Algo de eso lo tenemos en la lectura evangélica de este domingo. Unos cuantos se acercan a Jesús para informarle que “Pilato había mezclado la sangre de unos galileos con la de los animales que estaban sacrificando”. Da la impresión que estaban amenazando de una forma solapada al mismo Cristo, ya que también él era Galileo y alguna gente no estaba de acuerdo con lo que hacía y principalmente con lo que decía.

Jesús hace notar a los que vienen a informarle de la muerte de los galileos que si han muerto no es porque fueran más pecadores que los demás. Ese evento cruel debe enseñarles una lección, el discernimiento de los signos de los tiempos, como nos dice la doctrina de la Iglesia y que se haga de acuerdo con la luz que nos viene del evangelio.

Entre los judíos había la creencia de que los infortunios, las enfermedades, la pobreza eran castigos de Dios y por lo tanto la riqueza era la bendición de Dios. Tal vez el predicador mencionado está todavía convencido de dicha doctrina.

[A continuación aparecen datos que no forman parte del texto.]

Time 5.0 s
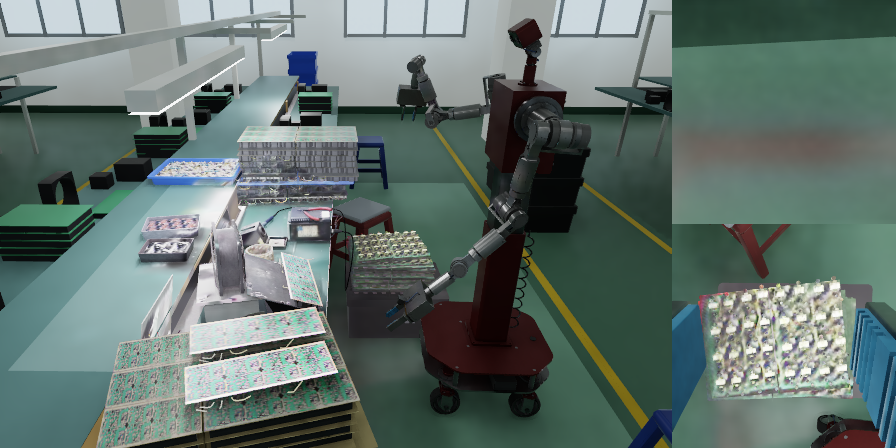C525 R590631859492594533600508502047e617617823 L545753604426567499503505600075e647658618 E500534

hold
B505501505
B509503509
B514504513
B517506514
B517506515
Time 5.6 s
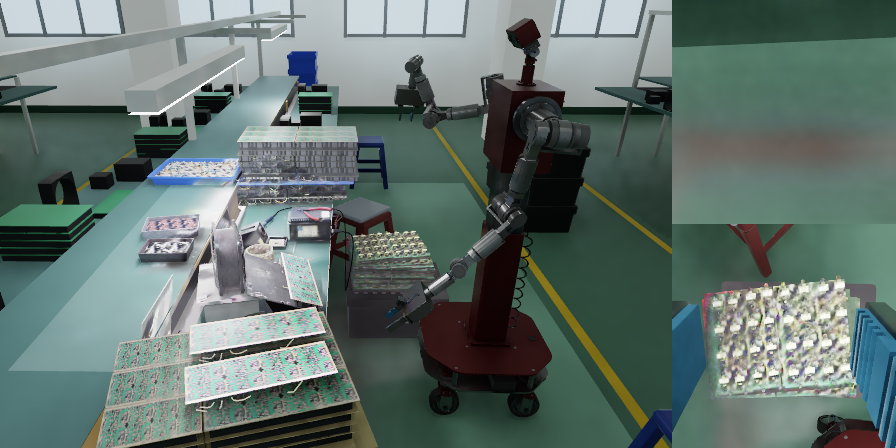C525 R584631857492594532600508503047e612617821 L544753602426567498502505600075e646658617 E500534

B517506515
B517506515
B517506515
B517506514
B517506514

La segunda parte de este pasaje evangélico tiene un mensaje urgente y profundo para todos nosotros, como lo tuvo para la gente que le estaba escuchando. Jesús se refiere a una higuera (el pueblo elegido) cuyo dueño fue a recoger su fruto y lo que experimentó fue una gran desilusión pues por los últimos tres años ha estado viniendo y la higuera sigue sin producir esos higos frescos y jugosos que él deseaba, ese fruto que tanto él como su familia y amigos querían disfrutar.

No solamente no da fruto, sino como observa el dueño, posiblemente está absorbiendo el jugo de la tierra, o sea, que se está alimentando pero no produce el fruto que debería.

Córtala, manda el dueño, pensando tal vez en plantar otra. El siervo (Jesús) pide que la deje por un año más, él la cuidará de una forma especial y si da fruto pues tendremos la ganancia, y si no pues se corta.

Nosotros que hemos sido plantados por el Señor, estamos llamados a producir fruto. El cuidado que hemos recibido, las bendiciones que nos han llegado, el cariño con que se nos ha tratado requiere que demos fruto, doblando, o por lo menos aumentando el número de los talentos que hemos recibido de lo Alto. Sin embargo, nuestra falta, la carencia de un retorno positivo hace que se nos destine al desecho. Jesús, sin embargo, no pierde la esperanza, el quiere continuar estando a nuestro lado, intentar una vez más, y mil más trabajar con nosotros, cuidarse de nosotros, sin contar el sacrificio, para que podamos producir y dar fruto.

Tanto en la primera parte del evangelio de hoy como en la segunda, la idea de la conversión está presente. Es de suma urgencia el que dejemos de juzgar a los demás, de sentirnos epicentro de la vida, de dejar a Dios ser Dios, y dejarle el centro de nuestras vidas para que podamos entender a los demás, discernir la voluntad del creador, entender los signos de los tiempos en nuestras vidas desde el punto de vista evangélico desalojar de nosotros el egoísmo que nos ciega y encoje, el ansia de poder que nos infla como globo, la impaciencia que nos quita el equilibrio, el hedonismo que nos deja completamente insatisfechos, el relativismo que no nos deja ver la verdad y todo ese pecado que nos ciega ante la verdad del Dios que continuamente nos visita y que aunque no le hayamos dado del todo lo que él esperaba de nosotros no nos rechaza, sino que deja a su Hijo Jesucristo continuar su labor de ayudarnos a transformarnos en plantas, en seres humanos que dan fruto, fruto en abundancia, para llenarnos de paz interior y a Dios del consuelo y reverencia que sus hijos/as le ofrecen de todo corazón.